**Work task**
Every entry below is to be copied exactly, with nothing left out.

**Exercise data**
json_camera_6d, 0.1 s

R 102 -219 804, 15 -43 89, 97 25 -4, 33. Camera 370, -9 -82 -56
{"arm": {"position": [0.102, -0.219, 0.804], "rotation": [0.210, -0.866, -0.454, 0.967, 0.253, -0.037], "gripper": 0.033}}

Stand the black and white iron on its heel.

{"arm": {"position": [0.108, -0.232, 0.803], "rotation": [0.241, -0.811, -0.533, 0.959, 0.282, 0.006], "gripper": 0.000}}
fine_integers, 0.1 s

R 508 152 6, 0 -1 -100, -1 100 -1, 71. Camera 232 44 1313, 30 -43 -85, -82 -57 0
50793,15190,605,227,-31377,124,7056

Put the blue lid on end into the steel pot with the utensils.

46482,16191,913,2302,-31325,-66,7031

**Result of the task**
json_camera_6d, 0.1 s

R 102 -219 804, 15 -43 89, 97 25 -4, 33. Camera 370, -9 -82 -56
{"arm": {"position": [0.102, -0.219, 0.804], "rotation": [0.210, -0.866, -0.454, 0.967, 0.253, -0.037], "gripper": 0.033}}

Stand the black and white iron on its heel.

{"arm": {"position": [0.108, -0.232, 0.803], "rotation": [0.241, -0.811, -0.533, 0.959, 0.282, 0.006], "gripper": 0.000}}
fine_integers, 0.1 s

R 508 152 6, 0 -1 -100, -1 100 -1, 71. Camera 232 44 1313, 30 -43 -85, -82 -57 0
50793,15190,605,227,-31377,124,7056

Put the blue lid on end into the steel pot with the utensils.

46482,16191,913,2302,-31325,-66,7031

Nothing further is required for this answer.